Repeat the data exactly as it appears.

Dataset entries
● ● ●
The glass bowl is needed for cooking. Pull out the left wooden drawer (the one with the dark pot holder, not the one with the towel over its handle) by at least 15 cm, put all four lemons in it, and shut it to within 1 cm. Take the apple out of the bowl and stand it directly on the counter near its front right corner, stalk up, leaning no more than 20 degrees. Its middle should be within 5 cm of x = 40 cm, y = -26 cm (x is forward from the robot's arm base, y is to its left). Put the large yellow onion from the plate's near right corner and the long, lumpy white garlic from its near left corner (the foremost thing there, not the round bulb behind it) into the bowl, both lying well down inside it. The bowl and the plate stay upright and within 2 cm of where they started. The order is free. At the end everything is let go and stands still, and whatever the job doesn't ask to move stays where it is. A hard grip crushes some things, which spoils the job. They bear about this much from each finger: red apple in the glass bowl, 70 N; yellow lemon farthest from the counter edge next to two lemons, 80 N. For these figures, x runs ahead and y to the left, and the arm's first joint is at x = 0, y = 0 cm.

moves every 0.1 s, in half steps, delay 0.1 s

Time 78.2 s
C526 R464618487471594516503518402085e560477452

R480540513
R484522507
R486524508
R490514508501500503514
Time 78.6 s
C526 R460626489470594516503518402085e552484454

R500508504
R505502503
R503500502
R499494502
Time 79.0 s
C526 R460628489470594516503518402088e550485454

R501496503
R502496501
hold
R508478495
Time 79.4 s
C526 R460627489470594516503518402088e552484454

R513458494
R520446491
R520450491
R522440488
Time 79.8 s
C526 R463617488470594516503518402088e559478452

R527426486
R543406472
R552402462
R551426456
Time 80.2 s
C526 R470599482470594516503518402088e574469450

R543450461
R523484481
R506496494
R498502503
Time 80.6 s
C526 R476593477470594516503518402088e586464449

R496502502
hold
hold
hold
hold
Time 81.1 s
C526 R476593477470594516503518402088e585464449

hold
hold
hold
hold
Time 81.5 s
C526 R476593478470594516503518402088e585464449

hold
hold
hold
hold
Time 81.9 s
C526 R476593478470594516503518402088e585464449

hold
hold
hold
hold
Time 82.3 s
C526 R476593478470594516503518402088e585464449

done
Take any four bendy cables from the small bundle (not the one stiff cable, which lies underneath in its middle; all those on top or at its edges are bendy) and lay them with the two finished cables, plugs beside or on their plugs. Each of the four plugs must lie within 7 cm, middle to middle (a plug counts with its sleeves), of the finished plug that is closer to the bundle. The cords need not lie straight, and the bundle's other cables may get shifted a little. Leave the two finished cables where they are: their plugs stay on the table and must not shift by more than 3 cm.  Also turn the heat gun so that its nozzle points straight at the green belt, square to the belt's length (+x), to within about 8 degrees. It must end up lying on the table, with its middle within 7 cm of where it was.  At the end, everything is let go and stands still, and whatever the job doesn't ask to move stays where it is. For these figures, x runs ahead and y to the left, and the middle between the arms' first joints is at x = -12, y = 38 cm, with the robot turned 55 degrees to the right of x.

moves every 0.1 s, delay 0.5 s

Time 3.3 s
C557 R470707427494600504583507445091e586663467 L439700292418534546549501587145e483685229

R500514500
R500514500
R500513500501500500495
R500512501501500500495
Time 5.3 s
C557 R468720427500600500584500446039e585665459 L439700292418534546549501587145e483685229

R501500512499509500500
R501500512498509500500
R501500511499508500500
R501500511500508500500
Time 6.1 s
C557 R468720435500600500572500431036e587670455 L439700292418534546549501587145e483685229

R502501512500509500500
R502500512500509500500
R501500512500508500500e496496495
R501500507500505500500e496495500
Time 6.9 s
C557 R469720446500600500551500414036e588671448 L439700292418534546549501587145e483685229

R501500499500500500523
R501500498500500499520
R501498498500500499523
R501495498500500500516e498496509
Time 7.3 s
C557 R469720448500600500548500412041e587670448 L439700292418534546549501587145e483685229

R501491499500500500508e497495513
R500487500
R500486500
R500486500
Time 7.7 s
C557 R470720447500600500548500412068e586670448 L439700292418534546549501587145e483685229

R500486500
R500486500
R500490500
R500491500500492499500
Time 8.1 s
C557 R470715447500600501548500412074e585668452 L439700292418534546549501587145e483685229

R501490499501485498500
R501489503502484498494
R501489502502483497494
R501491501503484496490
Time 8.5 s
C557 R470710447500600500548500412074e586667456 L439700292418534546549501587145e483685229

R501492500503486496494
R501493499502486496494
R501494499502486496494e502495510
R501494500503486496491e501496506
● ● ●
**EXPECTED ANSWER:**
The glass bowl is needed for cooking. Pull out the left wooden drawer (the one with the dark pot holder, not the one with the towel over its handle) by at least 15 cm, put all four lemons in it, and shut it to within 1 cm. Take the apple out of the bowl and stand it directly on the counter near its front right corner, stalk up, leaning no more than 20 degrees. Its middle should be within 5 cm of x = 40 cm, y = -26 cm (x is forward from the robot's arm base, y is to its left). Put the large yellow onion from the plate's near right corner and the long, lumpy white garlic from its near left corner (the foremost thing there, not the round bulb behind it) into the bowl, both lying well down inside it. The bowl and the plate stay upright and within 2 cm of where they started. The order is free. At the end everything is let go and stands still, and whatever the job doesn't ask to move stays where it is. A hard grip crushes some things, which spoils the job. They bear about this much from each finger: red apple in the glass bowl, 70 N; yellow lemon farthest from the counter edge next to two lemons, 80 N. For these figures, x runs ahead and y to the left, and the arm's first joint is at x = 0, y = 0 cm.

moves every 0.1 s, in half steps, delay 0.1 s

Time 78.2 s
C526 R464618487471594516503518402085e560477452

R480540513
R484522507
R486524508
R490514508501500503514
Time 78.6 s
C526 R460626489470594516503518402085e552484454

R500508504
R505502503
R503500502
R499494502
Time 79.0 s
C526 R460628489470594516503518402088e550485454

R501496503
R502496501
hold
R508478495
Time 79.4 s
C526 R460627489470594516503518402088e552484454

R513458494
R520446491
R520450491
R522440488
Time 79.8 s
C526 R463617488470594516503518402088e559478452

R527426486
R543406472
R552402462
R551426456
Time 80.2 s
C526 R470599482470594516503518402088e574469450

R543450461
R523484481
R506496494
R498502503
Time 80.6 s
C526 R476593477470594516503518402088e586464449

R496502502
hold
hold
hold
hold
Time 81.1 s
C526 R476593477470594516503518402088e585464449

hold
hold
hold
hold
Time 81.5 s
C526 R476593478470594516503518402088e585464449

hold
hold
hold
hold
Time 81.9 s
C526 R476593478470594516503518402088e585464449

hold
hold
hold
hold
Time 82.3 s
C526 R476593478470594516503518402088e585464449

done
Take any four bendy cables from the small bundle (not the one stiff cable, which lies underneath in its middle; all those on top or at its edges are bendy) and lay them with the two finished cables, plugs beside or on their plugs. Each of the four plugs must lie within 7 cm, middle to middle (a plug counts with its sleeves), of the finished plug that is closer to the bundle. The cords need not lie straight, and the bundle's other cables may get shifted a little. Leave the two finished cables where they are: their plugs stay on the table and must not shift by more than 3 cm.  Also turn the heat gun so that its nozzle points straight at the green belt, square to the belt's length (+x), to within about 8 degrees. It must end up lying on the table, with its middle within 7 cm of where it was.  At the end, everything is let go and stands still, and whatever the job doesn't ask to move stays where it is. For these figures, x runs ahead and y to the left, and the middle between the arms' first joints is at x = -12, y = 38 cm, with the robot turned 55 degrees to the right of x.

moves every 0.1 s, delay 0.5 s

Time 3.3 s
C557 R470707427494600504583507445091e586663467 L439700292418534546549501587145e483685229

R500514500
R500514500
R500513500501500500495
R500512501501500500495
Time 5.3 s
C557 R468720427500600500584500446039e585665459 L439700292418534546549501587145e483685229

R501500512499509500500
R501500512498509500500
R501500511499508500500
R501500511500508500500
Time 6.1 s
C557 R468720435500600500572500431036e587670455 L439700292418534546549501587145e483685229

R502501512500509500500
R502500512500509500500
R501500512500508500500e496496495
R501500507500505500500e496495500
Time 6.9 s
C557 R469720446500600500551500414036e588671448 L439700292418534546549501587145e483685229

R501500499500500500523
R501500498500500499520
R501498498500500499523
R501495498500500500516e498496509
Time 7.3 s
C557 R469720448500600500548500412041e587670448 L439700292418534546549501587145e483685229

R501491499500500500508e497495513
R500487500
R500486500
R500486500
Time 7.7 s
C557 R470720447500600500548500412068e586670448 L439700292418534546549501587145e483685229

R500486500
R500486500
R500490500
R500491500500492499500
Time 8.1 s
C557 R470715447500600501548500412074e585668452 L439700292418534546549501587145e483685229

R501490499501485498500
R501489503502484498494
R501489502502483497494
R501491501503484496490
Time 8.5 s
C557 R470710447500600500548500412074e586667456 L439700292418534546549501587145e483685229

R501492500503486496494
R501493499502486496494
R501494499502486496494e502495510
R501494500503486496491e501496506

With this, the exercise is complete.